The woman’s body is luscious but self-contained, suggesting that this is not an erotic pose, not quite. She is naked from the waist up, her heavy breasts seeming to offer an invitation, yet her thoughtful glance, staring out beyond the picture, suggests that she has other things on her mind.
The painting, titled Self-Portrait as Tahitian, poses a question. If the artist isn’t Tahitian, nor, as her dark skin and full lips suggest, European, what are her origins?
In fact, this painting is the work of the important, but now little-known, 20th-century Hungarian-Indian artist Amrita Sher-Gil, whose brief and brilliant career ended with her tragic death at the age of 28.
Sixty years before Tracey Emin, Sher-Gil scandalised audiences around the world by putting women’s bodies – her own, her friends’ and those of ordinary Indians – at the centre of her extraordinary art.
By the time she died in 1941 her paintings were only beginning to become popular in India and in Europe. ‘I hate cheap emotional appeal,’ she declared as she went about challenging the clichés of the ‘exotic East’ – bejewelled figures posing in splendour with an elephant somewhere in the mix – with her truthful painting, full of the heat and dust of 20th-century India as it emerged from a century of British rule.
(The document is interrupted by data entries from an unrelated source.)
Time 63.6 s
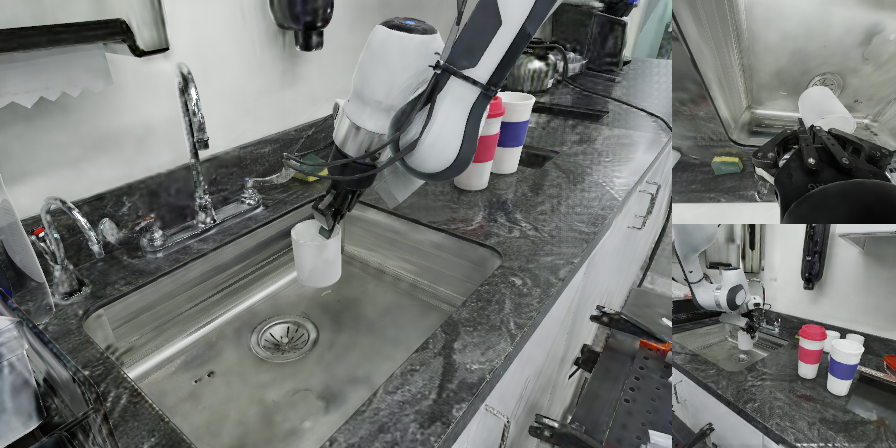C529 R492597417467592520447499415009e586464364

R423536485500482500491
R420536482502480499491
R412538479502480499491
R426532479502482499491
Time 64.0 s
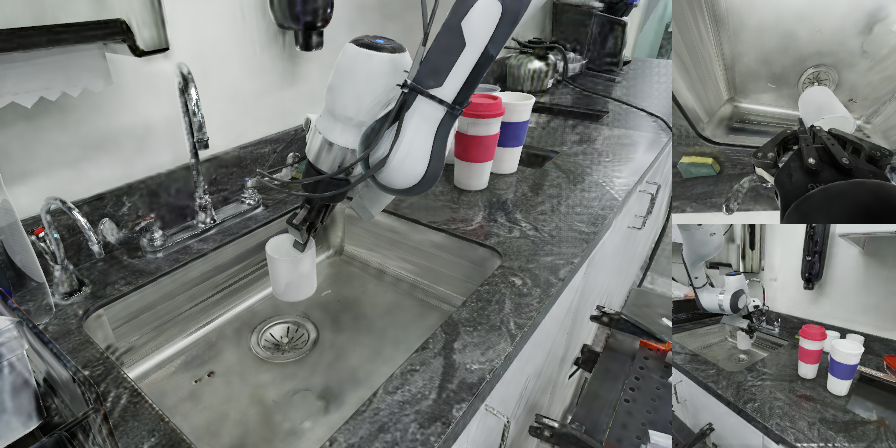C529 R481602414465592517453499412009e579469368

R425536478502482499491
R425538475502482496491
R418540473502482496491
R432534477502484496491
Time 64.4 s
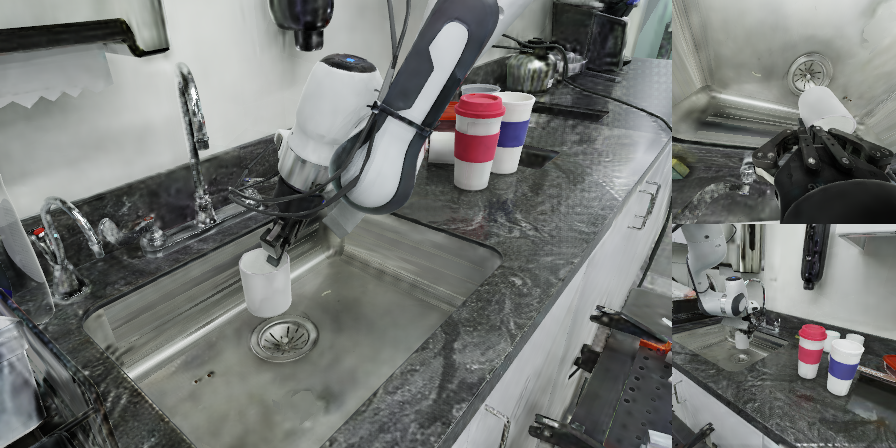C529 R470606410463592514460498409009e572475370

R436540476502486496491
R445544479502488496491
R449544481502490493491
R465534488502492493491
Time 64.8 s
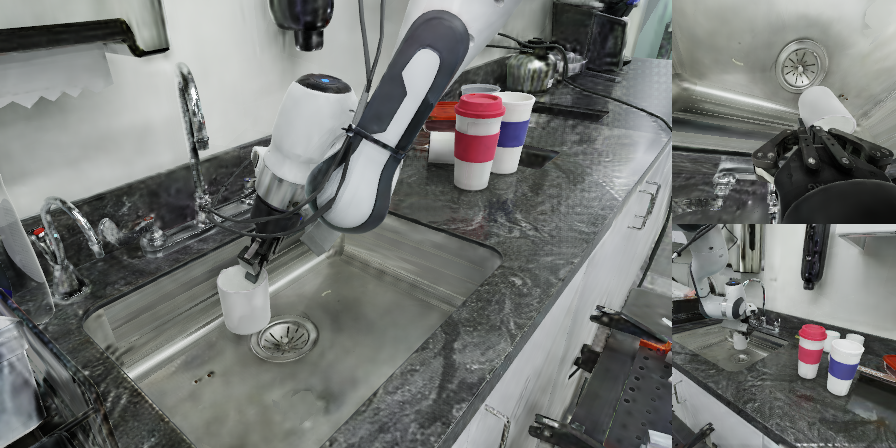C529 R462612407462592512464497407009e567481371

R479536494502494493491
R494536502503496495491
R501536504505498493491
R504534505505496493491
Often referred to as ‘the Indian Frida Kahlo’ because of the revolutionary way she blended the outlines of modern European painting with ‘primitive’ forms, Amrita led a life as compelling and unorthodox as her art.
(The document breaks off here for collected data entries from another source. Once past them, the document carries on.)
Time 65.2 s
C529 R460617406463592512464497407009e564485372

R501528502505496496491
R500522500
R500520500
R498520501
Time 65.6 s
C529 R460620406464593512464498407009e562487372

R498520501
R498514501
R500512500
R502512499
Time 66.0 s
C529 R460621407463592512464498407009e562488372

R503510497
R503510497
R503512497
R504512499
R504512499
What makes her story even more fascinating is that her early years were recorded for posterity by her father, a photographer – and offer insights into both Amrita herself and European and Indian high society in the 1920s.
Born on the eve of the First World War, Amrita Sher-Gil grew up in Budapest. Her parents were Marie Antoinette Gottesmann, a Hungarian opera singer, and Umrao Sher-Gil, a Sikh aristocrat with a deep scholarly interest in Sanskrit and astronomy.
The pair first met in 1912, while Marie Antoinette was touring Lahore, and the following year moved to her home city, where they were forced to remain until the end of the war.
The Sher-Gil family lived an unconventional life – one filled with grand political connections and glittering diplomacy, as well as intellectual enquiry and artistic endeavour. With so many people displaced during the war, the Sher-Gils were less conspicuous in Budapest than they might otherwise have been.
None the less, Umrao, who was an early adopter of camera technology, became fascinated by the way he could use home photography to document the unusual circumstances of his family. One of the earliest pictures of Amrita was taken in 1913 and shows Marie Antoinette sitting up in bed proudly, an extravagant bow in her hair and her baby swaddled in a froth of broderie anglaise. To one side of this deeply conventional tableau sits the proud father, neatly dressed in a conservative Western suit, incongruously topped with a turban.